Don’t believe anything anybody says in this movie – you are not expected to.
Almost anybody, that is. In Sharper, a Matryoshka doll-style film about cons nested within cons, characters who repose their trust in sweet nothings and meaningful somethings pay a heavy price. So do viewers, who, having already been tipped off about the trust deficit, will not have a hard time guessing where the film is headed.
Sharper is out on Apple TV+. The 116-minute film marks the feature debut of television veteran Benjamin Caron. The screenplay, by Brian Gatewood and Alessandro Tanaka, has one enduring idea: emotional attachment is the biggest, and oldest, con game around.

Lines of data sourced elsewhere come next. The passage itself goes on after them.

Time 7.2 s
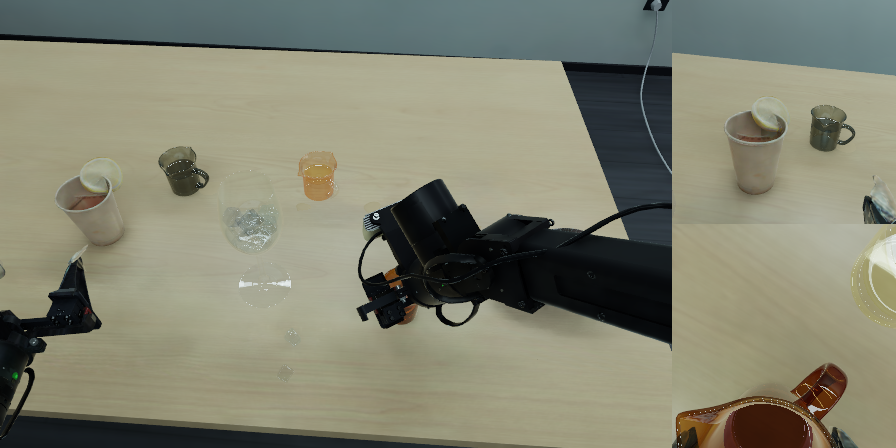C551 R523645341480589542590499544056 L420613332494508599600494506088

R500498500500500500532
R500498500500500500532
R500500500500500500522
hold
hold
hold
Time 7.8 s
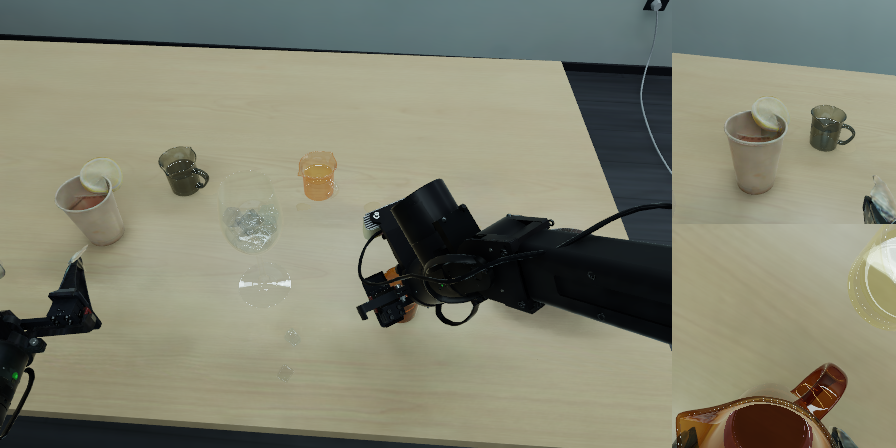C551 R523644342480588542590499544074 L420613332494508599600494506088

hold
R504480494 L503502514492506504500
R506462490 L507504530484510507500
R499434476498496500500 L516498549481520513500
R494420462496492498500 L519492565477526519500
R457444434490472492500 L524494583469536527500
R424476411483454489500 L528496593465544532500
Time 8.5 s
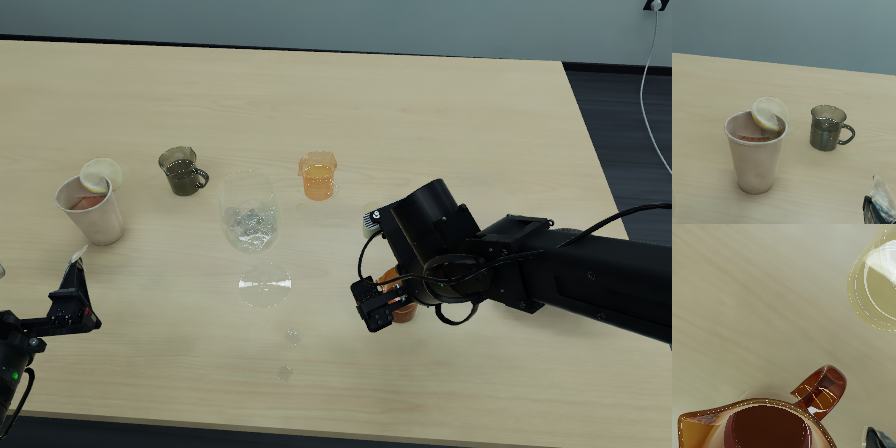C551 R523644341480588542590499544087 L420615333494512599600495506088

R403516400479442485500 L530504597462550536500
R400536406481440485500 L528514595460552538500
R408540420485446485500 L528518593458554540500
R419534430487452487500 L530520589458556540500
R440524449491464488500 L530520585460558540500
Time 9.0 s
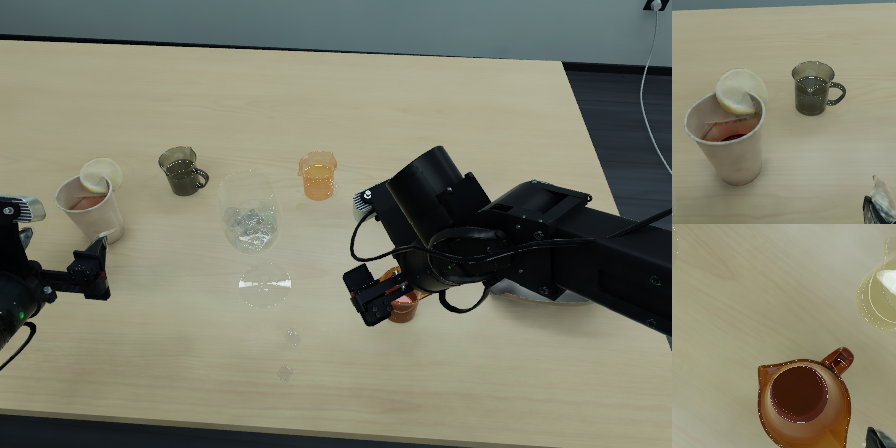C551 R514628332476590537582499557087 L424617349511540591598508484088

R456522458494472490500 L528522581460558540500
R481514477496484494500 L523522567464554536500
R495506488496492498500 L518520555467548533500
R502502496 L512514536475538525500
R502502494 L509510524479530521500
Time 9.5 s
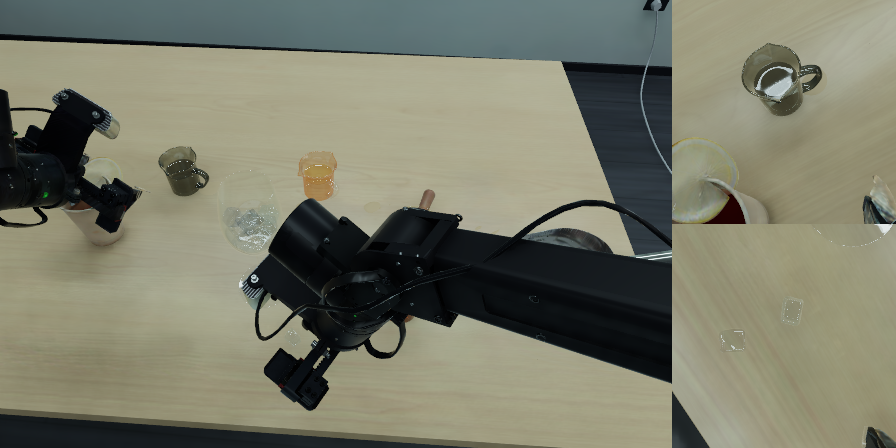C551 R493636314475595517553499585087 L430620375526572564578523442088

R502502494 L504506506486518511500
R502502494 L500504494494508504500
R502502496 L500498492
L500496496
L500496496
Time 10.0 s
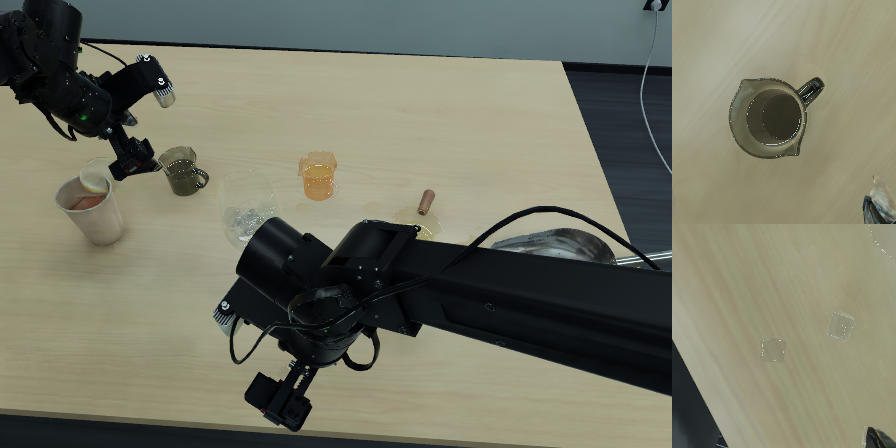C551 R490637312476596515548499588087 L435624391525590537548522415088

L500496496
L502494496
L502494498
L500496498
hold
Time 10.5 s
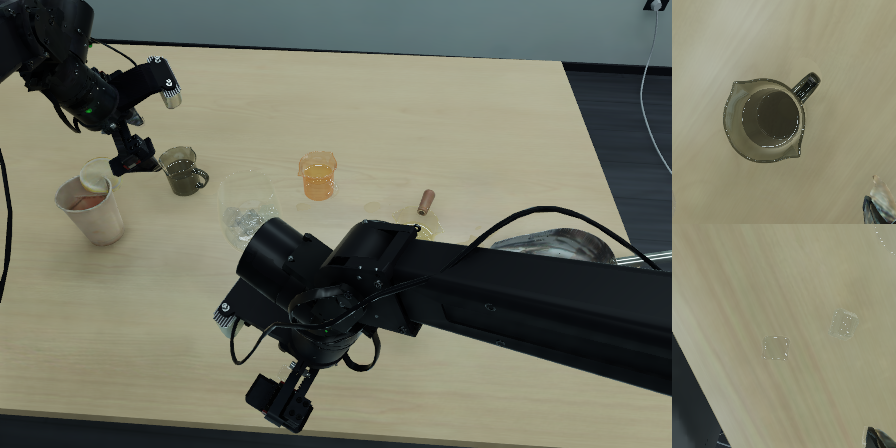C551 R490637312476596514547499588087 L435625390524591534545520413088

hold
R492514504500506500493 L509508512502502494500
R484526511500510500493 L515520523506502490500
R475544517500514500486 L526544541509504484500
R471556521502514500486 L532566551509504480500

The romance between Tom (Justice Smith), the owner of a store that sells rare books, and literature student Sandra (Briana Middleton) is aptly described by one of Tom’s friends: she’s like a dream.
From Tom, we move backwards and sideways in time to the other key characters: Max (Sebastian Stan), Madeline (Julianne Moore), Richard (John Lithgow). As the connections between them becomes apparent, the film allows us to savour the performances of Julianne Moore, whose sweetness sheathes ruthlessness, and Sebastian Stan, as dead-eyed as he is cold-hearted.
It’s a pity that the narrative loses interest in mining the depths of human heart, but the knife that it sticks in is always sleek and shiny. The richly atmospheric cinematography, by Charlotte Bruss Christensen, and editor Yan Miles’s precise cutting ensures that whatever the state of the script, Sharper is always dressed up with somewhere to go.